First thoughts

by Sergio Álvarez

Since the last post, I’ve been reading some interesting articles about an small module inside of text analysis / data mining: Based-Content Geolocation.
Once I decided to start my Master Thesis focused on Text Analysis, I had a meeting with my professor and other colleage-mate who is also interested in developing his project centered on Text Analysis.

On that meeting, the professor (@PFCdgayo) proposed us several topics related with his interest field, as well as a really nice set of articles supporting the topics’ understanding. After reading the abstract of all of them and have an exchange of ideas with him, I’ve taken the topic about Based-Content Geolocation. There are some important goals because this election:

  • Only 7% of global tweets are tagged with latitude and longitude (±60% are from USA)
  • Last studies reveal an interesting accuracy (±60%)
  • Posibilities for integrating several systems (Foursquare, Facebook check-in, Google+ check-in, etc.)

After reading, more or less, the 80% of all the articles proposed, I have seen that there are two main branches for facing the problem.

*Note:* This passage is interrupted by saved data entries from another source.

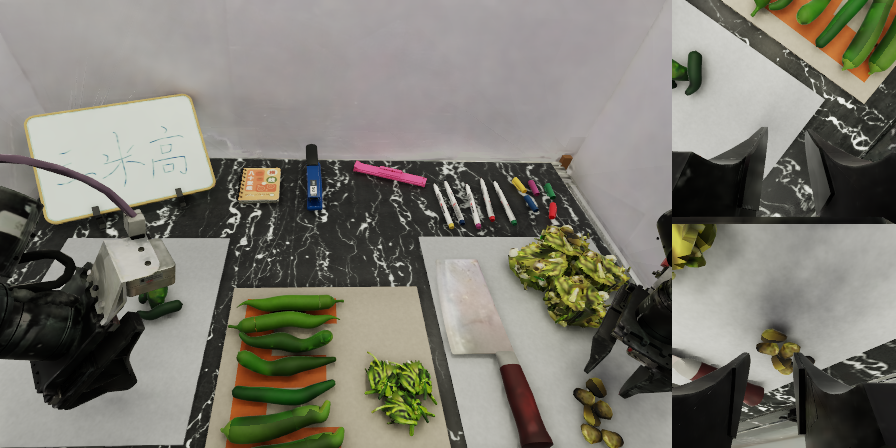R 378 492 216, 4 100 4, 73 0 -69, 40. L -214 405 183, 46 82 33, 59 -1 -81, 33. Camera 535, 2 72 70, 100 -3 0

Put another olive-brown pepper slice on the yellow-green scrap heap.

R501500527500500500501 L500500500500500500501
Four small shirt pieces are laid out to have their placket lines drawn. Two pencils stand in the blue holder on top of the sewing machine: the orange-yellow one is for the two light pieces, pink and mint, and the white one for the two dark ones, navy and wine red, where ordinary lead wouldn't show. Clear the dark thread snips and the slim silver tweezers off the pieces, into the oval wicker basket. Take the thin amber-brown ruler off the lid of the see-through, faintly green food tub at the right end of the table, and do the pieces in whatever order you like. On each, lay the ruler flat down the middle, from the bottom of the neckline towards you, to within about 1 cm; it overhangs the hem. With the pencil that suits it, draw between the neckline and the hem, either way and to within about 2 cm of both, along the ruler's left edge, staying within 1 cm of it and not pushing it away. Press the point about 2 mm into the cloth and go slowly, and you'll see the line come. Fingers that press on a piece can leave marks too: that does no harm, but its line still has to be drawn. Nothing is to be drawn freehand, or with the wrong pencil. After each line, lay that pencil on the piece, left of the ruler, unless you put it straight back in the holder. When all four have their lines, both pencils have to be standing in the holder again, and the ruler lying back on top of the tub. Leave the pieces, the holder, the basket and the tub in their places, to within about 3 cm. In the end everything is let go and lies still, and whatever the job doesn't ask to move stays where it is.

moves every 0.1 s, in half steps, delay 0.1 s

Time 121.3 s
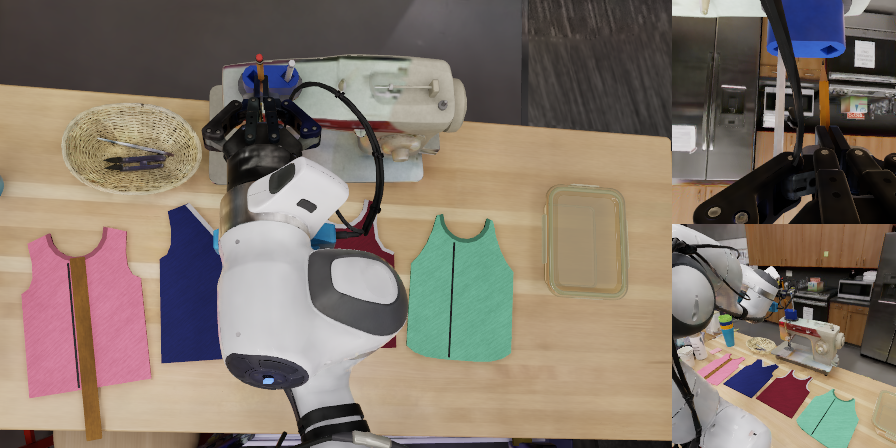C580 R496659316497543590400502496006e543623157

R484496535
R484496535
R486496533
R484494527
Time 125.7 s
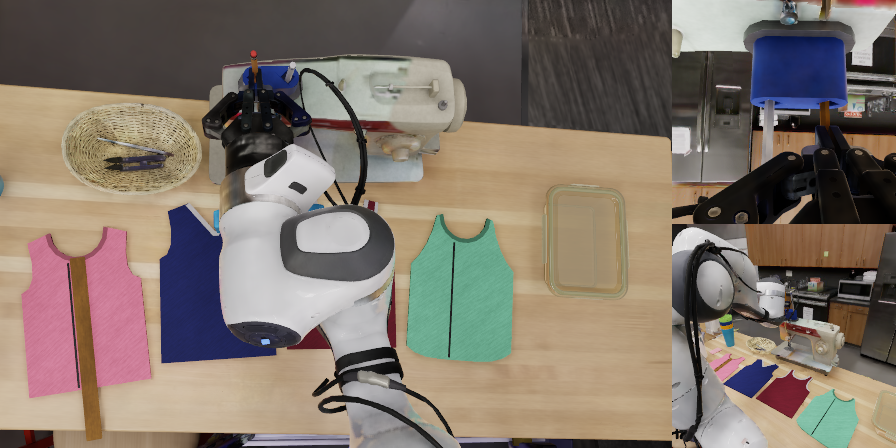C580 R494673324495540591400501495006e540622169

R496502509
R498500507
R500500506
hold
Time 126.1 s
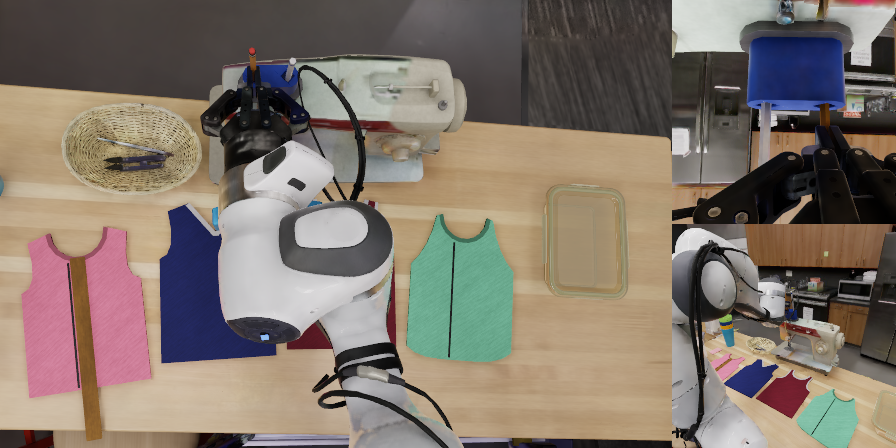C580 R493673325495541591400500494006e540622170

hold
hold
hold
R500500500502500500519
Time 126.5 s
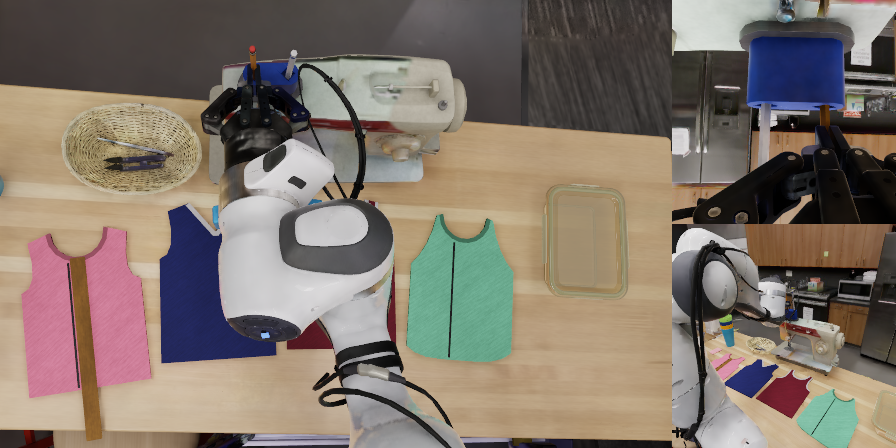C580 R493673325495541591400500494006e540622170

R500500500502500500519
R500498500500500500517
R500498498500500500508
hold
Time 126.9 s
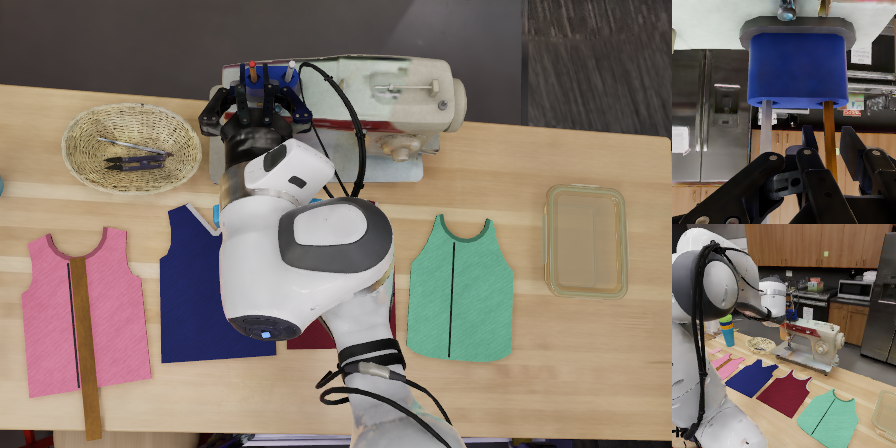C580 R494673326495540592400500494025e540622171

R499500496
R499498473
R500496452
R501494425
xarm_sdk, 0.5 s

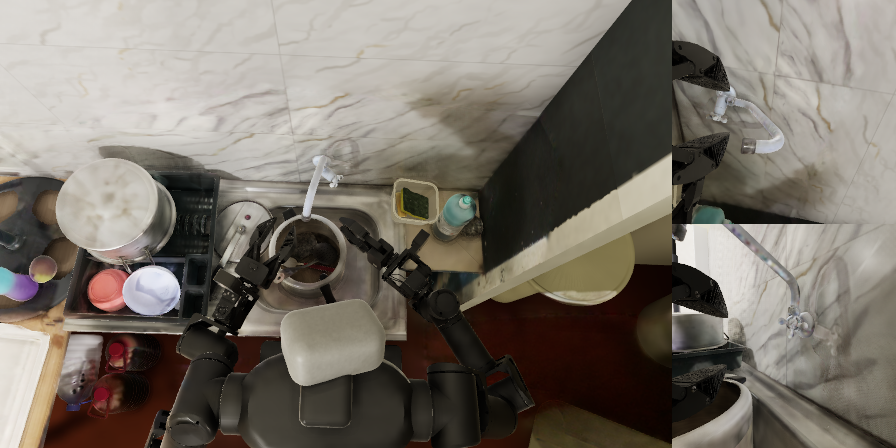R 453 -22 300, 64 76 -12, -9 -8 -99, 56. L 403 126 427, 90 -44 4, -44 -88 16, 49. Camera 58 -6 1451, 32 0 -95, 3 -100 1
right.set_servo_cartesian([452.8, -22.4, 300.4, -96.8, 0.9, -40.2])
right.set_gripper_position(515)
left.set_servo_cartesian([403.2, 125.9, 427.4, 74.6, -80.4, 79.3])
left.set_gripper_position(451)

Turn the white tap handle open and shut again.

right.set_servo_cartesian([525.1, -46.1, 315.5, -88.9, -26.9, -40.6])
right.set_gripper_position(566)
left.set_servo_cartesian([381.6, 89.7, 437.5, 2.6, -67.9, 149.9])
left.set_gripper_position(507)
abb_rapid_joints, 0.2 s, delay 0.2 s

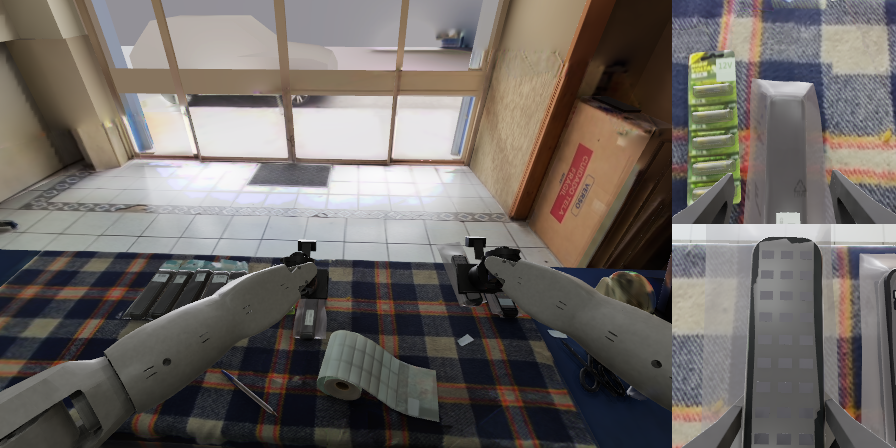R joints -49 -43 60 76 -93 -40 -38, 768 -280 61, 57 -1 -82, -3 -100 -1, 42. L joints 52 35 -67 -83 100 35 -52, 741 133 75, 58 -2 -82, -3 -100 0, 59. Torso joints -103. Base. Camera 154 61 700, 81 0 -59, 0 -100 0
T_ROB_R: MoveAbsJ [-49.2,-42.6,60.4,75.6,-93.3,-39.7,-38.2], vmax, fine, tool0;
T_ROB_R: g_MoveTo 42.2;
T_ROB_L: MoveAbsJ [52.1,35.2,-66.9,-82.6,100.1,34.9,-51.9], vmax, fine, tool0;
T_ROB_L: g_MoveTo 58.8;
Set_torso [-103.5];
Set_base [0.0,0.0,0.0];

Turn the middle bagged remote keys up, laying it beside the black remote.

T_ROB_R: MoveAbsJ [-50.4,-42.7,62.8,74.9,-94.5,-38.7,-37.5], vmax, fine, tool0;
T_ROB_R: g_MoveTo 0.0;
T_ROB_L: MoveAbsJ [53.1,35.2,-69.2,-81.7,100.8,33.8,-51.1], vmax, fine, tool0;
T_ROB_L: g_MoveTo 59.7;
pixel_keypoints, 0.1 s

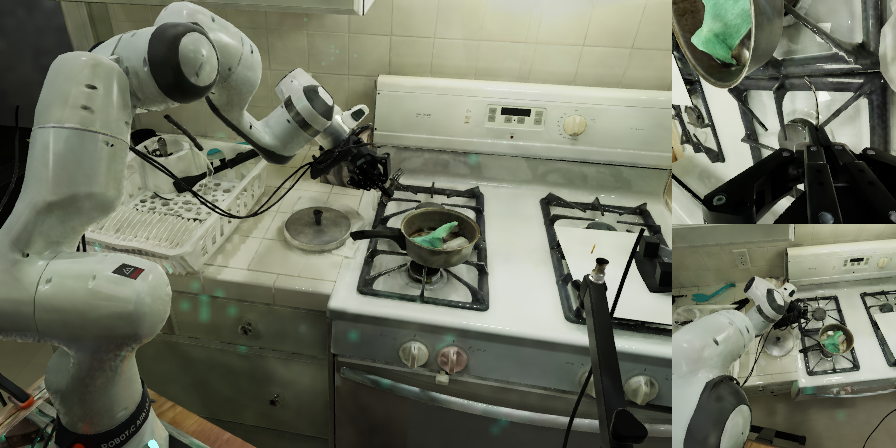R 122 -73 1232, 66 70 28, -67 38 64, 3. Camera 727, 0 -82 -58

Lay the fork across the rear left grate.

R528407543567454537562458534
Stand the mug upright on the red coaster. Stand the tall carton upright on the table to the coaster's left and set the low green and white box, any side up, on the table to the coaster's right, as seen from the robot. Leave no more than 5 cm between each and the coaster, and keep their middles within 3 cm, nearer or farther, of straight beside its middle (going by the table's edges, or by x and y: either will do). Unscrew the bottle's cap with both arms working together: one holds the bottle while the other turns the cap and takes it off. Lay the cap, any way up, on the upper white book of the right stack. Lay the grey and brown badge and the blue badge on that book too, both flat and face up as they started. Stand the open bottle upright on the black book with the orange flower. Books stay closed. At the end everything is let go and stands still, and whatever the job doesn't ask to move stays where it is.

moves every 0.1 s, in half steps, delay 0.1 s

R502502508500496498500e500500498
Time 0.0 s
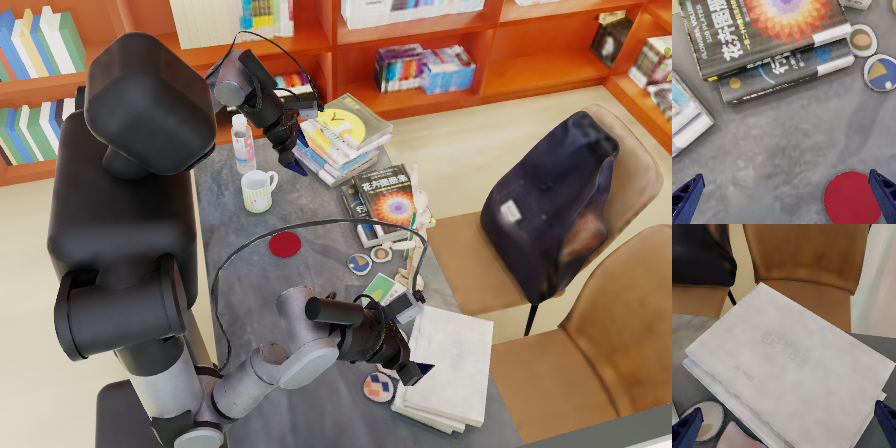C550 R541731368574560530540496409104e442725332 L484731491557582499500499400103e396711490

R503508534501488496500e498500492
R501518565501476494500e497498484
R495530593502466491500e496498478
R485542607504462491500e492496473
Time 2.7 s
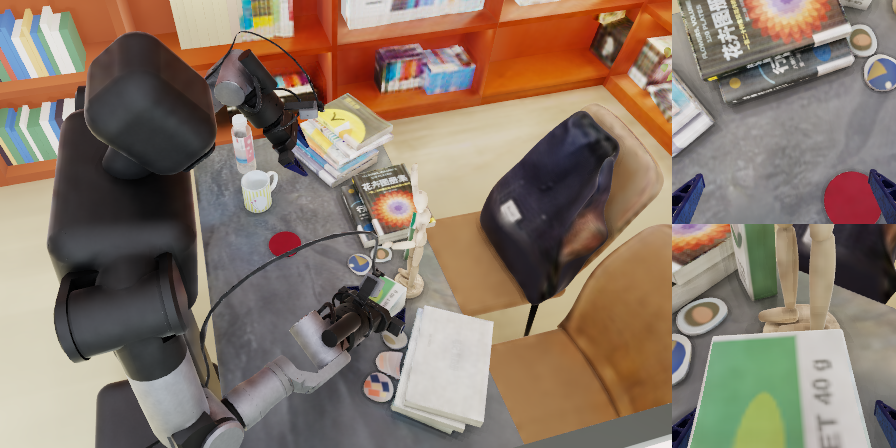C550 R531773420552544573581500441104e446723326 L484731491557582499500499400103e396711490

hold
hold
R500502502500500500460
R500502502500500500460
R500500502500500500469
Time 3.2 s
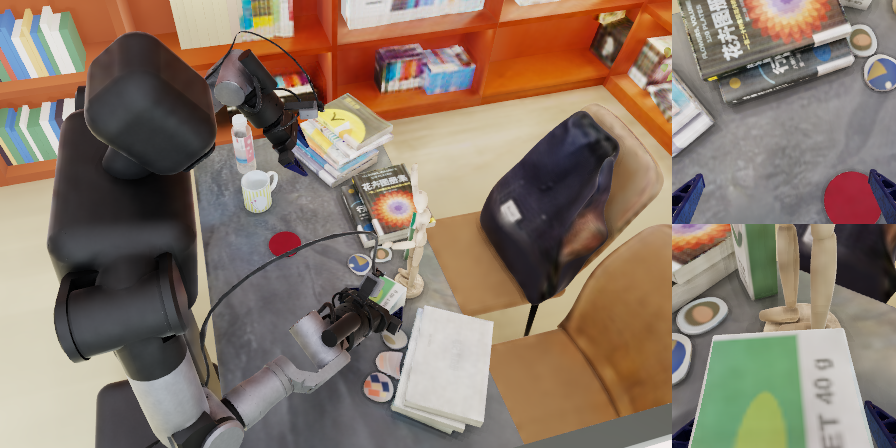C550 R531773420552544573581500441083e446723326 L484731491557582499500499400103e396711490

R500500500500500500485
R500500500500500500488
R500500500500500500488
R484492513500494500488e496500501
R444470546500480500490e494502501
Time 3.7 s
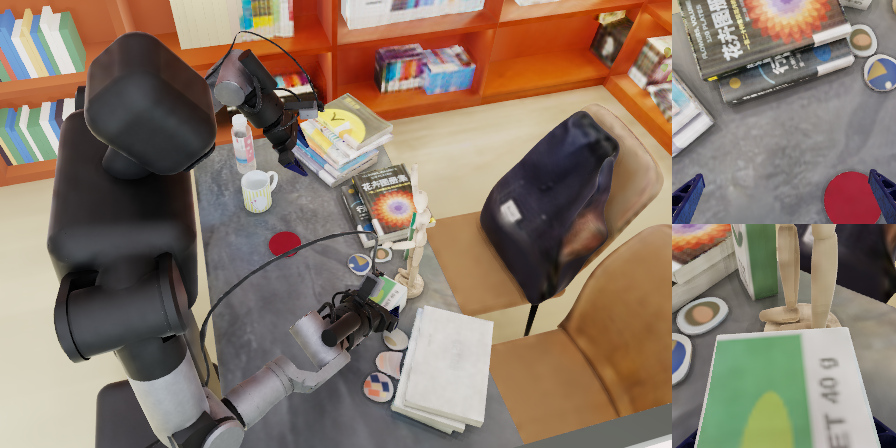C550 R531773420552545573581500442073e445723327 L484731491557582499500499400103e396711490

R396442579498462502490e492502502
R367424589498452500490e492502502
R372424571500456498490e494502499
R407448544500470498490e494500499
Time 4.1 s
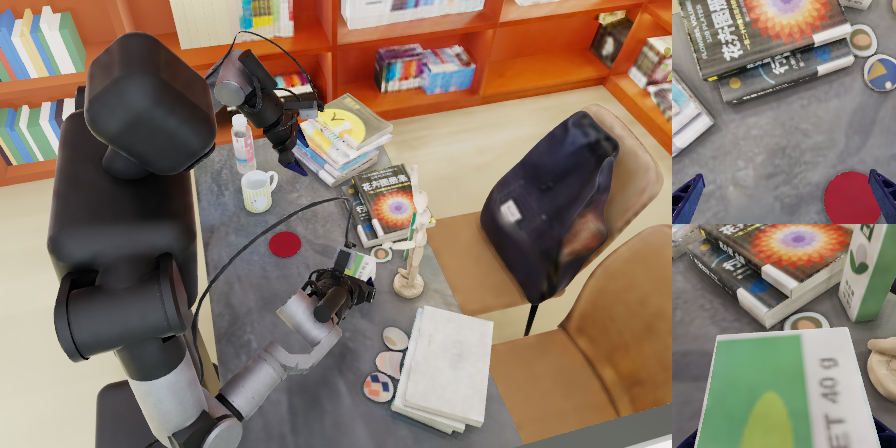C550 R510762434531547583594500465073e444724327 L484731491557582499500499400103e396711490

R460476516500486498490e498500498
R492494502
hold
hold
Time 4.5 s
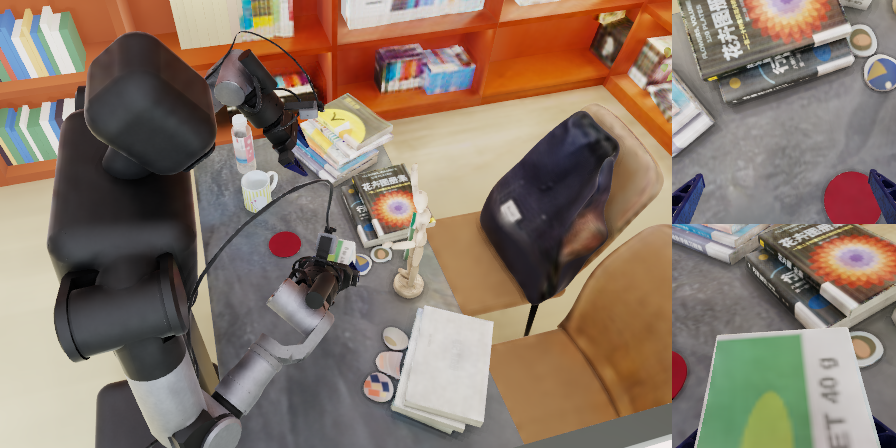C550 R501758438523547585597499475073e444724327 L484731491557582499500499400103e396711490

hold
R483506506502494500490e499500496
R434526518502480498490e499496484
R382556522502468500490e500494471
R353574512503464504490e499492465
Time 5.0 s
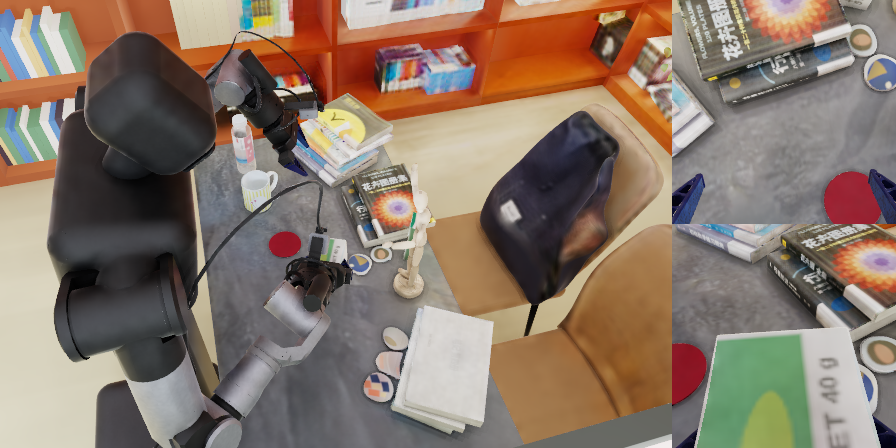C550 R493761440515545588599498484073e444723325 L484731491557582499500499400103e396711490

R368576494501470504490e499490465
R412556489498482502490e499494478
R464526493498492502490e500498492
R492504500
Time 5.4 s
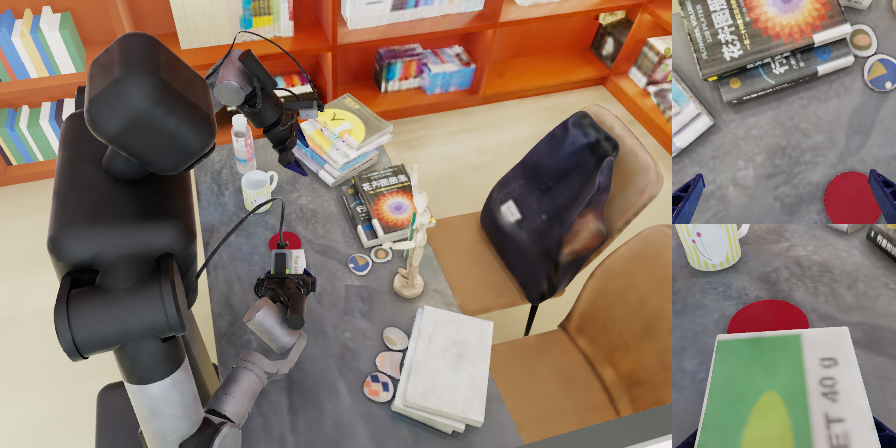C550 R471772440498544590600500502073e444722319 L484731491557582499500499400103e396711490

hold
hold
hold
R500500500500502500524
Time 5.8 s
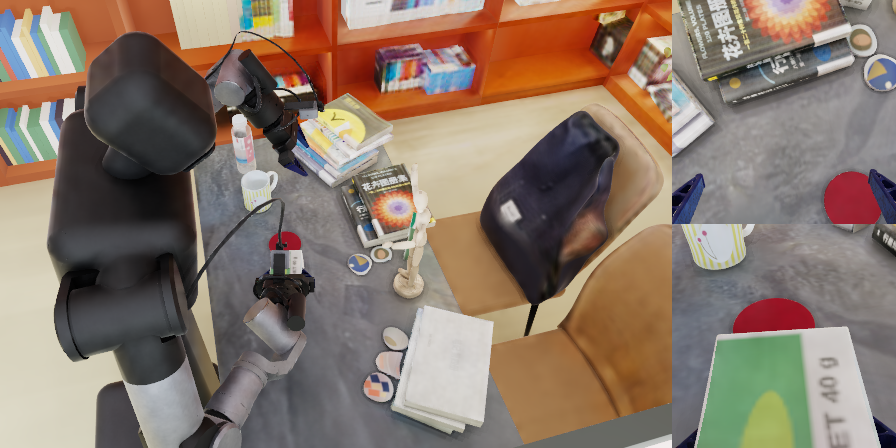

On one hand, some investigators have focused their efforts in developing algorithms responsible for finding discriminatory words related with one place. For instance, “guaje” is an spanish word specially used by spaniards from Asturias, so there is a high probability that one tweet which contains that word have been written from that region. Because of this, some of these algorithms are specially developed for finding this kind of words and determine the tweet (or any text) location based on this prediction.

On the other hand, other investigators have been focused on integrating different location systems for being able to infer the geolocation of any tweet. On this type of studies, is specially important the user history. The system develops a history of the user’s locations based on his post on Twitter tagged by other location services as Foursquare among others. Their results are based in the probability that one user who has the most of his post tagged from one place, is because he is actually from that place.

For my Master Thesis I want to start from the idea of trying to mix both scopes, for being able to obtain a higher accuracy and reduce dependencies.